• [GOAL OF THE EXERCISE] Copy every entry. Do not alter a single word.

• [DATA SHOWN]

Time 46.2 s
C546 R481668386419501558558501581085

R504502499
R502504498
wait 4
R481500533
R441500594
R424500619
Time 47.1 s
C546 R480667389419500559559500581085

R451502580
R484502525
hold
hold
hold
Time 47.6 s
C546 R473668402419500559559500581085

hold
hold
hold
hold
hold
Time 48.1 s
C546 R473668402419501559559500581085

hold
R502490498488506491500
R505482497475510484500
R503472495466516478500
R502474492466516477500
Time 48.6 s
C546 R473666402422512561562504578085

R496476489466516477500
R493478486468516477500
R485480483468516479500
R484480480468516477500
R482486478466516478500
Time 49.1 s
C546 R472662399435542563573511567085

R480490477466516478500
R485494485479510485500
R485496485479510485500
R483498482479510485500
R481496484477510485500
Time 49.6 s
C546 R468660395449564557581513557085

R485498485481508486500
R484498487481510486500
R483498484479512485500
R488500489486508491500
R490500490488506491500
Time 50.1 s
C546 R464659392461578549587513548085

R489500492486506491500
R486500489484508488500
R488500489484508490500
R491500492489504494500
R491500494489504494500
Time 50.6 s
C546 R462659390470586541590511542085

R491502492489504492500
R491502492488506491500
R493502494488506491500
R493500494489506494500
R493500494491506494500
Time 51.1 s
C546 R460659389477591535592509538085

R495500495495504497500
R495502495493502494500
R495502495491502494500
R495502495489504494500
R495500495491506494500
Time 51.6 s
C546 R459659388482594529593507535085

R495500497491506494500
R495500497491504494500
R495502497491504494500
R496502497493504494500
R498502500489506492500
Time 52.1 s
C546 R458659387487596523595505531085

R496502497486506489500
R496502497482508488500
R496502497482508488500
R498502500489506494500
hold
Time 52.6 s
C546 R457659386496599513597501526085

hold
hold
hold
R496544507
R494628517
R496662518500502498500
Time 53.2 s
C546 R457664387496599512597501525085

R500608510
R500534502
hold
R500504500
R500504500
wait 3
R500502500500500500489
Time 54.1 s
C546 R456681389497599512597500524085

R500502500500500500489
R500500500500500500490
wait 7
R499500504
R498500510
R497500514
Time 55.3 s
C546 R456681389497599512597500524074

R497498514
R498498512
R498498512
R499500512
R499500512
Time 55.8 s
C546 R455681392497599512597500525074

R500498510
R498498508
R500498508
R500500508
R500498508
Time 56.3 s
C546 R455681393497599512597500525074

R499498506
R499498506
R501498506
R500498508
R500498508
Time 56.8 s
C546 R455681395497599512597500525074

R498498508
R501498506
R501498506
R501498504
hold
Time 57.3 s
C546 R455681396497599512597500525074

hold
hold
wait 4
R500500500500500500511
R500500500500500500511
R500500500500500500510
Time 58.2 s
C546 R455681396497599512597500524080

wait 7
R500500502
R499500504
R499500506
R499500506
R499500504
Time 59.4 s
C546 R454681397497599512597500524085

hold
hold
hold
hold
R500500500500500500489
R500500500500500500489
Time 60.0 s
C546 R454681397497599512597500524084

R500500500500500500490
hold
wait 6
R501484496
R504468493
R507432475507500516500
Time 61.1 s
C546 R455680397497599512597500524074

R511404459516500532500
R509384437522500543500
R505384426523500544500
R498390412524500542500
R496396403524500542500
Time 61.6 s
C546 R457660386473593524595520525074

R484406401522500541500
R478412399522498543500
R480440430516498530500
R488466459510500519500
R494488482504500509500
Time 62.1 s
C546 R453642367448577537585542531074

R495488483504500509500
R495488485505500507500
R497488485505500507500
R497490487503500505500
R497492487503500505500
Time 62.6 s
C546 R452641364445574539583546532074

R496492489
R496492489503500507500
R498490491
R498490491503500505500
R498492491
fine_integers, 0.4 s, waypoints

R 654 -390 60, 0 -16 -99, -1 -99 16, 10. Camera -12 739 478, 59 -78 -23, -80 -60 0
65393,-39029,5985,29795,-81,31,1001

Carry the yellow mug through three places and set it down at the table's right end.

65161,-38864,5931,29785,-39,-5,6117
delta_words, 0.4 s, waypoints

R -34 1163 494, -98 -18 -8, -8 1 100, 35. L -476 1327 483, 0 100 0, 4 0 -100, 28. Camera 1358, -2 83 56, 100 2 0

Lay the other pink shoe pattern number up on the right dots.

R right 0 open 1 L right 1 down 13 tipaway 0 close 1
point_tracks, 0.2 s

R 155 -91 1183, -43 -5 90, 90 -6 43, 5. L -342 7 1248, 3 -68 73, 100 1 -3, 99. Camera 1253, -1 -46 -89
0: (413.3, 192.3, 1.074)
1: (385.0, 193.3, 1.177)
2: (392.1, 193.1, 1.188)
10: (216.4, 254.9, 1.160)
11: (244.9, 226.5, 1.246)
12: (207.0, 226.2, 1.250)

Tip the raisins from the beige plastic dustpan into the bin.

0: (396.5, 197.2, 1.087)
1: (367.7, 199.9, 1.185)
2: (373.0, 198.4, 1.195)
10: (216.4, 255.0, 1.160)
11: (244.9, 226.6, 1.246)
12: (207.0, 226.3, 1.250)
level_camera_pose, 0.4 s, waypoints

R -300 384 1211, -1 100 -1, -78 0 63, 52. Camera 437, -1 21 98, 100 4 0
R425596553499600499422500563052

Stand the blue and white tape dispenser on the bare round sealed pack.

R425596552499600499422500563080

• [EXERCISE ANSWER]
Time 46.2 s
C546 R481668386419501558558501581085

R504502499
R502504498
wait 4
R481500533
R441500594
R424500619
Time 47.1 s
C546 R480667389419500559559500581085

R451502580
R484502525
hold
hold
hold
Time 47.6 s
C546 R473668402419500559559500581085

hold
hold
hold
hold
hold
Time 48.1 s
C546 R473668402419501559559500581085

hold
R502490498488506491500
R505482497475510484500
R503472495466516478500
R502474492466516477500
Time 48.6 s
C546 R473666402422512561562504578085

R496476489466516477500
R493478486468516477500
R485480483468516479500
R484480480468516477500
R482486478466516478500
Time 49.1 s
C546 R472662399435542563573511567085

R480490477466516478500
R485494485479510485500
R485496485479510485500
R483498482479510485500
R481496484477510485500
Time 49.6 s
C546 R468660395449564557581513557085

R485498485481508486500
R484498487481510486500
R483498484479512485500
R488500489486508491500
R490500490488506491500
Time 50.1 s
C546 R464659392461578549587513548085

R489500492486506491500
R486500489484508488500
R488500489484508490500
R491500492489504494500
R491500494489504494500
Time 50.6 s
C546 R462659390470586541590511542085

R491502492489504492500
R491502492488506491500
R493502494488506491500
R493500494489506494500
R493500494491506494500
Time 51.1 s
C546 R460659389477591535592509538085

R495500495495504497500
R495502495493502494500
R495502495491502494500
R495502495489504494500
R495500495491506494500
Time 51.6 s
C546 R459659388482594529593507535085

R495500497491506494500
R495500497491504494500
R495502497491504494500
R496502497493504494500
R498502500489506492500
Time 52.1 s
C546 R458659387487596523595505531085

R496502497486506489500
R496502497482508488500
R496502497482508488500
R498502500489506494500
hold
Time 52.6 s
C546 R457659386496599513597501526085

hold
hold
hold
R496544507
R494628517
R496662518500502498500
Time 53.2 s
C546 R457664387496599512597501525085

R500608510
R500534502
hold
R500504500
R500504500
wait 3
R500502500500500500489
Time 54.1 s
C546 R456681389497599512597500524085

R500502500500500500489
R500500500500500500490
wait 7
R499500504
R498500510
R497500514
Time 55.3 s
C546 R456681389497599512597500524074

R497498514
R498498512
R498498512
R499500512
R499500512
Time 55.8 s
C546 R455681392497599512597500525074

R500498510
R498498508
R500498508
R500500508
R500498508
Time 56.3 s
C546 R455681393497599512597500525074

R499498506
R499498506
R501498506
R500498508
R500498508
Time 56.8 s
C546 R455681395497599512597500525074

R498498508
R501498506
R501498506
R501498504
hold
Time 57.3 s
C546 R455681396497599512597500525074

hold
hold
wait 4
R500500500500500500511
R500500500500500500511
R500500500500500500510
Time 58.2 s
C546 R455681396497599512597500524080

wait 7
R500500502
R499500504
R499500506
R499500506
R499500504
Time 59.4 s
C546 R454681397497599512597500524085

hold
hold
hold
hold
R500500500500500500489
R500500500500500500489
Time 60.0 s
C546 R454681397497599512597500524084

R500500500500500500490
hold
wait 6
R501484496
R504468493
R507432475507500516500
Time 61.1 s
C546 R455680397497599512597500524074

R511404459516500532500
R509384437522500543500
R505384426523500544500
R498390412524500542500
R496396403524500542500
Time 61.6 s
C546 R457660386473593524595520525074

R484406401522500541500
R478412399522498543500
R480440430516498530500
R488466459510500519500
R494488482504500509500
Time 62.1 s
C546 R453642367448577537585542531074

R495488483504500509500
R495488485505500507500
R497488485505500507500
R497490487503500505500
R497492487503500505500
Time 62.6 s
C546 R452641364445574539583546532074

R496492489
R496492489503500507500
R498490491
R498490491503500505500
R498492491
fine_integers, 0.4 s, waypoints

R 654 -390 60, 0 -16 -99, -1 -99 16, 10. Camera -12 739 478, 59 -78 -23, -80 -60 0
65393,-39029,5985,29795,-81,31,1001

Carry the yellow mug through three places and set it down at the table's right end.

65161,-38864,5931,29785,-39,-5,6117
delta_words, 0.4 s, waypoints

R -34 1163 494, -98 -18 -8, -8 1 100, 35. L -476 1327 483, 0 100 0, 4 0 -100, 28. Camera 1358, -2 83 56, 100 2 0

Lay the other pink shoe pattern number up on the right dots.

R right 0 open 1 L right 1 down 13 tipaway 0 close 1
point_tracks, 0.2 s

R 155 -91 1183, -43 -5 90, 90 -6 43, 5. L -342 7 1248, 3 -68 73, 100 1 -3, 99. Camera 1253, -1 -46 -89
0: (413.3, 192.3, 1.074)
1: (385.0, 193.3, 1.177)
2: (392.1, 193.1, 1.188)
10: (216.4, 254.9, 1.160)
11: (244.9, 226.5, 1.246)
12: (207.0, 226.2, 1.250)

Tip the raisins from the beige plastic dustpan into the bin.

0: (396.5, 197.2, 1.087)
1: (367.7, 199.9, 1.185)
2: (373.0, 198.4, 1.195)
10: (216.4, 255.0, 1.160)
11: (244.9, 226.6, 1.246)
12: (207.0, 226.3, 1.250)
level_camera_pose, 0.4 s, waypoints

R -300 384 1211, -1 100 -1, -78 0 63, 52. Camera 437, -1 21 98, 100 4 0
R425596553499600499422500563052

Stand the blue and white tape dispenser on the bare round sealed pack.

R425596552499600499422500563080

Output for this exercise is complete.